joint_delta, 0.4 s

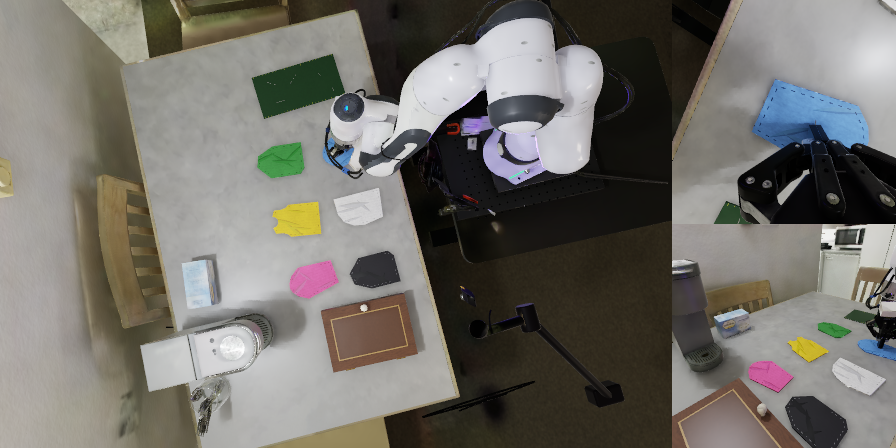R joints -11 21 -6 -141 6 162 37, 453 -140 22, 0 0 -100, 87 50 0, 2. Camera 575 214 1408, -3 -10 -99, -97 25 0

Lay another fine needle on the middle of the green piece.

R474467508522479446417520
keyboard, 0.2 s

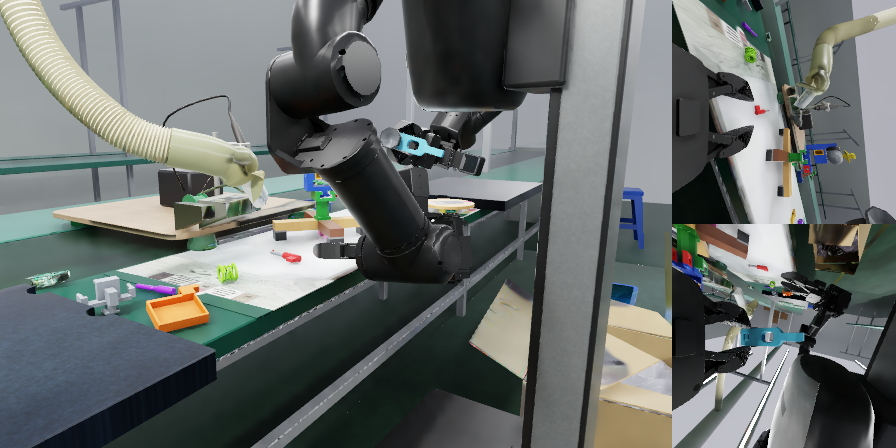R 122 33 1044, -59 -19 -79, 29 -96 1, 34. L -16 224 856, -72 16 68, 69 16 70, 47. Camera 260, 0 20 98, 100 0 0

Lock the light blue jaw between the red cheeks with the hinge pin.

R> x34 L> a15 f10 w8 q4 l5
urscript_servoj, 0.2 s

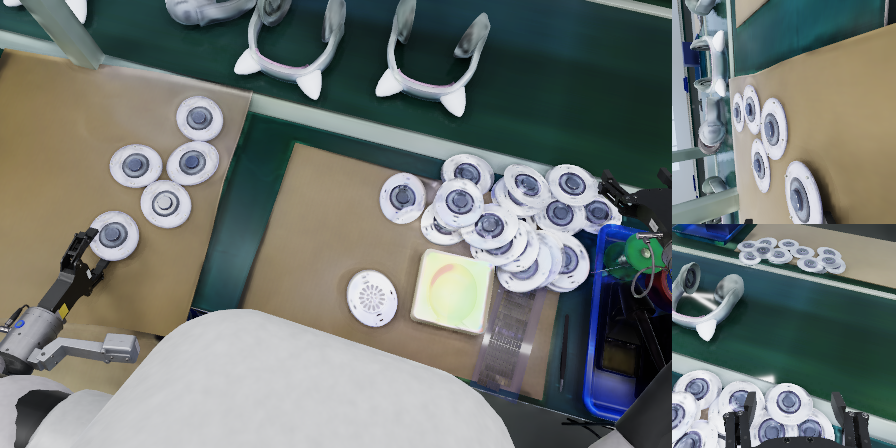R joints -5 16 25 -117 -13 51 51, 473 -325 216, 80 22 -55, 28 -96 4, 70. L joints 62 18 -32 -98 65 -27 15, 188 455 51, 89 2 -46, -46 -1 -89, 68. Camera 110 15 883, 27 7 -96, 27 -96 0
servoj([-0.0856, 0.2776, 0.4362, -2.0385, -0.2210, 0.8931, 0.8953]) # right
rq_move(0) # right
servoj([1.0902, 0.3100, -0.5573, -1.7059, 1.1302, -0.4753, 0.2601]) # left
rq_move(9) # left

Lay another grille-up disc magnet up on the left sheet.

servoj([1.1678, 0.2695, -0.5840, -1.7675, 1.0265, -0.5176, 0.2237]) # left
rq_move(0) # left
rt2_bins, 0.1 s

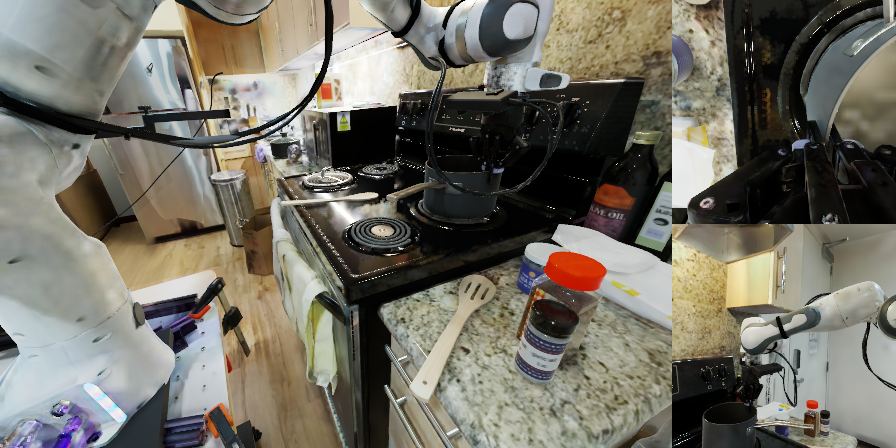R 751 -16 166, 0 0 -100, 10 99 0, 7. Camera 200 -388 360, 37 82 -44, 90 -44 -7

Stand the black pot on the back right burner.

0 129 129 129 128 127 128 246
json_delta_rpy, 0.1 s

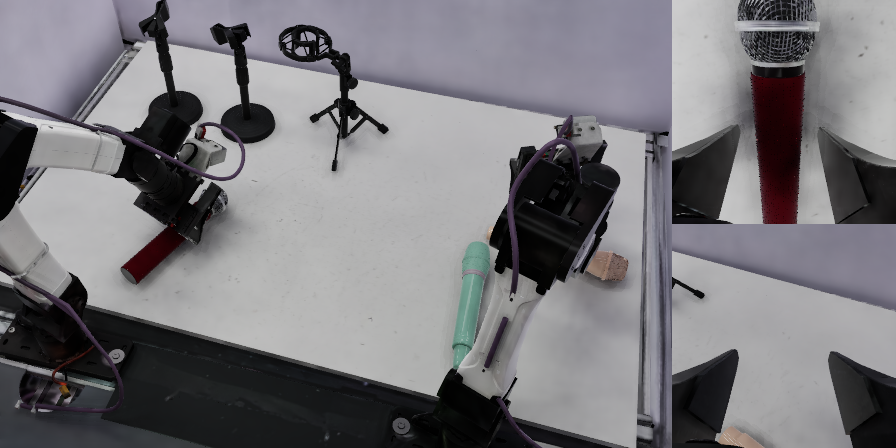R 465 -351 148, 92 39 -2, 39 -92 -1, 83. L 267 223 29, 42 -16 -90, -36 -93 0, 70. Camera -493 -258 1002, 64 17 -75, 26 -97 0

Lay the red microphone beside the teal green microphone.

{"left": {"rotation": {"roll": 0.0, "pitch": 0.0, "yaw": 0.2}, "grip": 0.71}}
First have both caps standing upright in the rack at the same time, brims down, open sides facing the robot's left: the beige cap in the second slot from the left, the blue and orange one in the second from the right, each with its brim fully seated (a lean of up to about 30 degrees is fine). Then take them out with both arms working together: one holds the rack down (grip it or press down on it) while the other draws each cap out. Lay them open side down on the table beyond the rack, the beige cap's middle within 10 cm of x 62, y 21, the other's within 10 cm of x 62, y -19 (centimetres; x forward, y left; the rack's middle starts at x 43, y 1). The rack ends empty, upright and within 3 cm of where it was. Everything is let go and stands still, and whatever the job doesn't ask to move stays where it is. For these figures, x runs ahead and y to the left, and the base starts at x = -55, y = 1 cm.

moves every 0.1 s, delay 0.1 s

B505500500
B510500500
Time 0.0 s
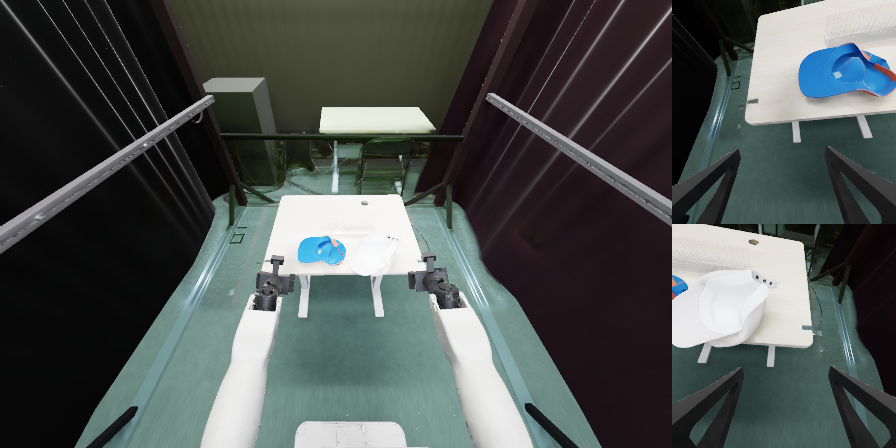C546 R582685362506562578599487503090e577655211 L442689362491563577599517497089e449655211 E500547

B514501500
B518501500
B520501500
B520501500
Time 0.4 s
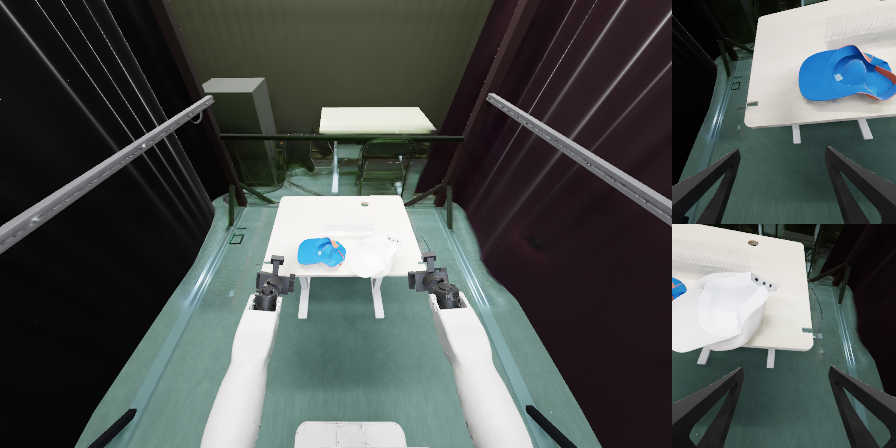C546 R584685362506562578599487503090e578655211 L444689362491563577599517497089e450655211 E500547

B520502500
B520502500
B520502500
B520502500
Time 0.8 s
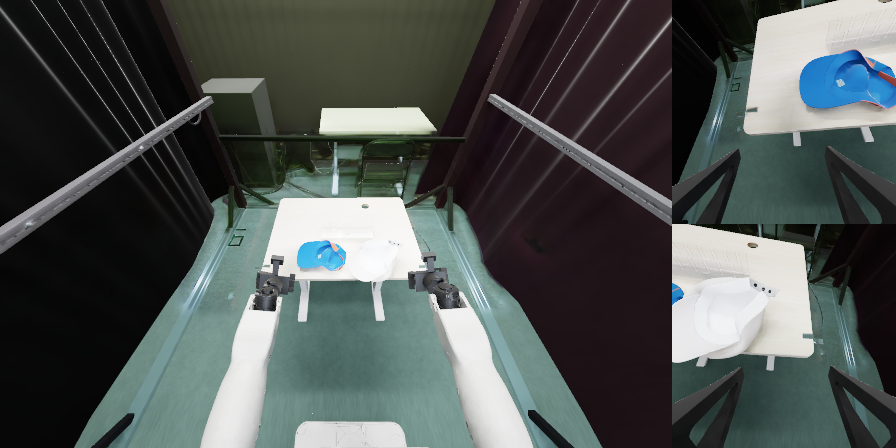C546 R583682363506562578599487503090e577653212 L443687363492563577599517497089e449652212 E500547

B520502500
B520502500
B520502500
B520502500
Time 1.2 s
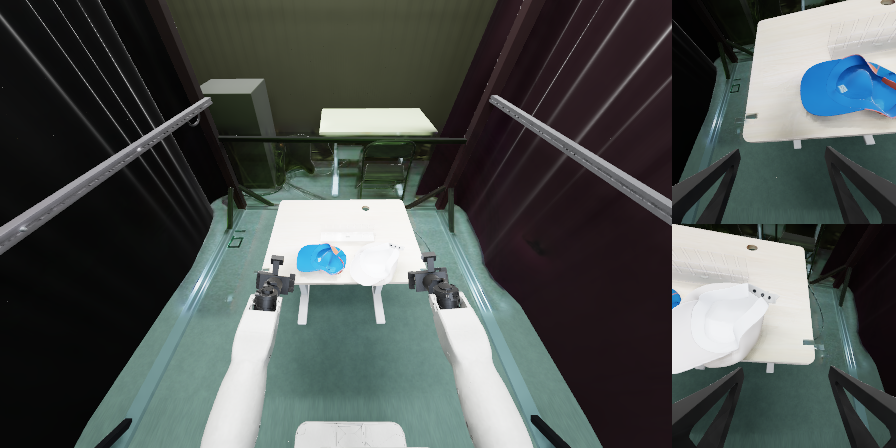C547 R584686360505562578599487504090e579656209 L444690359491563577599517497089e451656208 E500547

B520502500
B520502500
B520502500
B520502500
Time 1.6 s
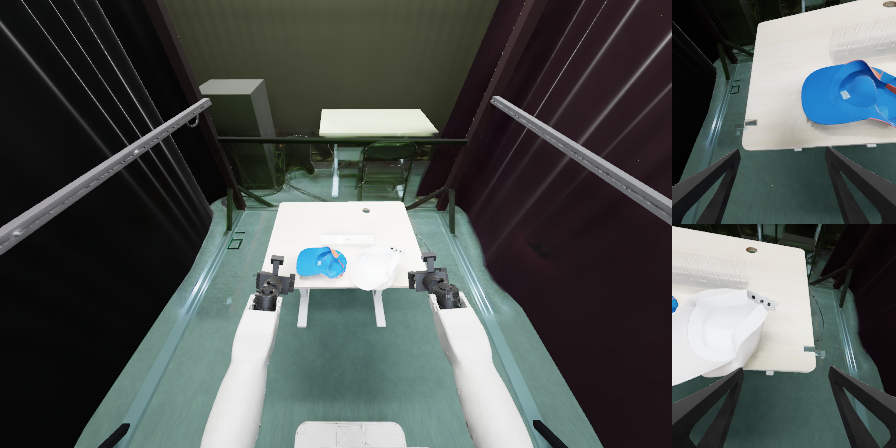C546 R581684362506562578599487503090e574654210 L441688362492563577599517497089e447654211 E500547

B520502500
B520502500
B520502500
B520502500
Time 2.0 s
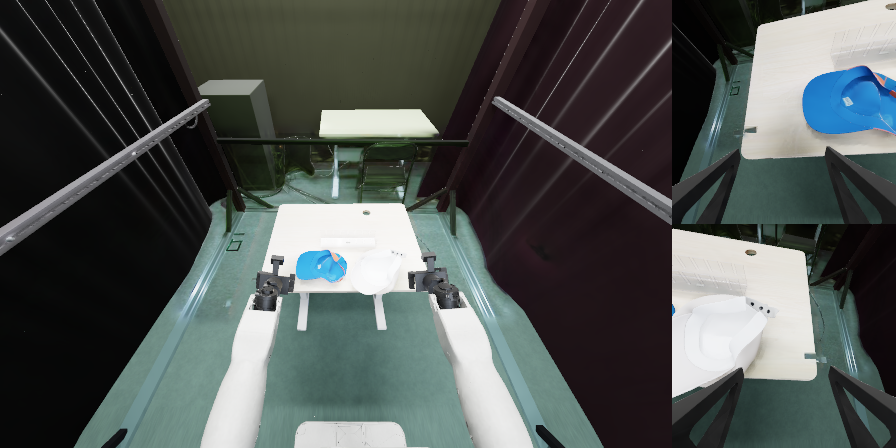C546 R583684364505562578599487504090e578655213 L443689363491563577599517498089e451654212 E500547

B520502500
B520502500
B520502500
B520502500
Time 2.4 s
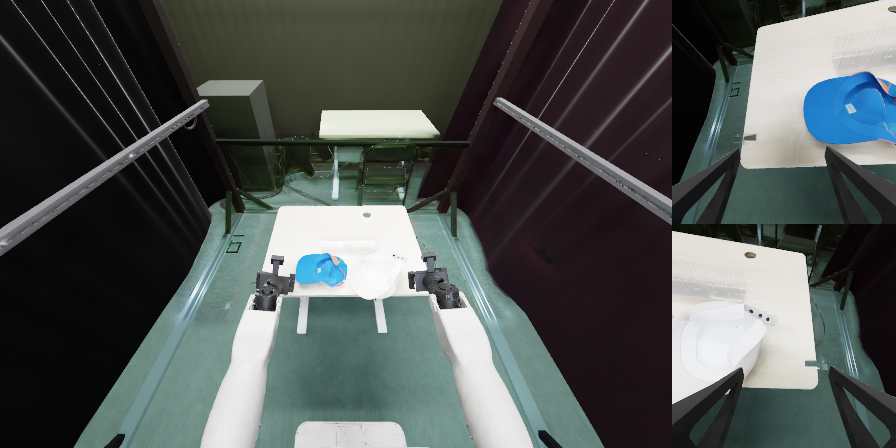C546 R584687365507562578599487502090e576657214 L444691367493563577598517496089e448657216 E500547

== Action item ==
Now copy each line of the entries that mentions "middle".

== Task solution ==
Lay another fine needle on the middle of the green piece.
First have both caps standing upright in the rack at the same time, brims down, open sides facing the robot's left: the beige cap in the second slot from the left, the blue and orange one in the second from the right, each with its brim fully seated (a lean of up to about 30 degrees is fine). Then take them out with both arms working together: one holds the rack down (grip it or press down on it) while the other draws each cap out. Lay them open side down on the table beyond the rack, the beige cap's middle within 10 cm of x 62, y 21, the other's within 10 cm of x 62, y -19 (centimetres; x forward, y left; the rack's middle starts at x 43, y 1). The rack ends empty, upright and within 3 cm of where it was. Everything is let go and stands still, and whatever the job doesn't ask to move stays where it is. For these figures, x runs ahead and y to the left, and the base starts at x = -55, y = 1 cm.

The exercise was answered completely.